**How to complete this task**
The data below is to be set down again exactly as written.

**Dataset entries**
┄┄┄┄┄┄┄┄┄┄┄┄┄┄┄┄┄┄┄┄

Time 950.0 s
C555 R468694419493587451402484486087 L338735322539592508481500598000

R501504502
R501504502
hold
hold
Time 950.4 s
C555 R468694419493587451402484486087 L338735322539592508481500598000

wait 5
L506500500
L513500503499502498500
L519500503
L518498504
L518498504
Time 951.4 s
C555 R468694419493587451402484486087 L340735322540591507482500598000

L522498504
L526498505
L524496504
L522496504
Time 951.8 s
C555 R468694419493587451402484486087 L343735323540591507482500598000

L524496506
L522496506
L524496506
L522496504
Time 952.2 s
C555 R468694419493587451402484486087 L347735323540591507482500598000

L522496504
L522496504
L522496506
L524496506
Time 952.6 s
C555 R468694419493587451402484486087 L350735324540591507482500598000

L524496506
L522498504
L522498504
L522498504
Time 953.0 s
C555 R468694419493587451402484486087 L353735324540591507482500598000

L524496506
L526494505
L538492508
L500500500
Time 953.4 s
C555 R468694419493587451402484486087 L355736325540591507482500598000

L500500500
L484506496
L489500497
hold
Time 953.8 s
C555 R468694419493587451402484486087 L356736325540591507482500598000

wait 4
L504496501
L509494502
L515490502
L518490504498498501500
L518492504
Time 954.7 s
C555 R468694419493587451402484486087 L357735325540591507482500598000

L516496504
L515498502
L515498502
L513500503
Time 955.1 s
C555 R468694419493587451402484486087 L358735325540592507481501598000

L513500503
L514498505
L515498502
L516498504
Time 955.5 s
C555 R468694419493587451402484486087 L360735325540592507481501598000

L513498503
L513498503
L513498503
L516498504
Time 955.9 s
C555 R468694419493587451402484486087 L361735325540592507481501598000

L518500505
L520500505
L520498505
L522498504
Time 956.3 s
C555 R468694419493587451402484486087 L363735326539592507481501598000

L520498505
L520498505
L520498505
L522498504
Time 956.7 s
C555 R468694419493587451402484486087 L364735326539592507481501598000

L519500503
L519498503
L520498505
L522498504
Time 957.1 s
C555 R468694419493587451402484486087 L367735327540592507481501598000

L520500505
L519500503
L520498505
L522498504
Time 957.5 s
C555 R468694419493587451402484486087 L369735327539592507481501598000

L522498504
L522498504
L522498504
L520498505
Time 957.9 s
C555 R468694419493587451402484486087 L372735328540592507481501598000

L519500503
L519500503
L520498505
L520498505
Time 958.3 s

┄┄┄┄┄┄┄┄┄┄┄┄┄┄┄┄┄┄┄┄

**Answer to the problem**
Time 950.0 s
C555 R468694419493587451402484486087 L338735322539592508481500598000

R501504502
R501504502
hold
hold
Time 950.4 s
C555 R468694419493587451402484486087 L338735322539592508481500598000

wait 5
L506500500
L513500503499502498500
L519500503
L518498504
L518498504
Time 951.4 s
C555 R468694419493587451402484486087 L340735322540591507482500598000

L522498504
L526498505
L524496504
L522496504
Time 951.8 s
C555 R468694419493587451402484486087 L343735323540591507482500598000

L524496506
L522496506
L524496506
L522496504
Time 952.2 s
C555 R468694419493587451402484486087 L347735323540591507482500598000

L522496504
L522496504
L522496506
L524496506
Time 952.6 s
C555 R468694419493587451402484486087 L350735324540591507482500598000

L524496506
L522498504
L522498504
L522498504
Time 953.0 s
C555 R468694419493587451402484486087 L353735324540591507482500598000

L524496506
L526494505
L538492508
L500500500
Time 953.4 s
C555 R468694419493587451402484486087 L355736325540591507482500598000

L500500500
L484506496
L489500497
hold
Time 953.8 s
C555 R468694419493587451402484486087 L356736325540591507482500598000

wait 4
L504496501
L509494502
L515490502
L518490504498498501500
L518492504
Time 954.7 s
C555 R468694419493587451402484486087 L357735325540591507482500598000

L516496504
L515498502
L515498502
L513500503
Time 955.1 s
C555 R468694419493587451402484486087 L358735325540592507481501598000

L513500503
L514498505
L515498502
L516498504
Time 955.5 s
C555 R468694419493587451402484486087 L360735325540592507481501598000

L513498503
L513498503
L513498503
L516498504
Time 955.9 s
C555 R468694419493587451402484486087 L361735325540592507481501598000

L518500505
L520500505
L520498505
L522498504
Time 956.3 s
C555 R468694419493587451402484486087 L363735326539592507481501598000

L520498505
L520498505
L520498505
L522498504
Time 956.7 s
C555 R468694419493587451402484486087 L364735326539592507481501598000

L519500503
L519498503
L520498505
L522498504
Time 957.1 s
C555 R468694419493587451402484486087 L367735327540592507481501598000

L520500505
L519500503
L520498505
L522498504
Time 957.5 s
C555 R468694419493587451402484486087 L369735327539592507481501598000

L522498504
L522498504
L522498504
L520498505
Time 957.9 s
C555 R468694419493587451402484486087 L372735328540592507481501598000

L519500503
L519500503
L520498505
L520498505
Time 958.3 s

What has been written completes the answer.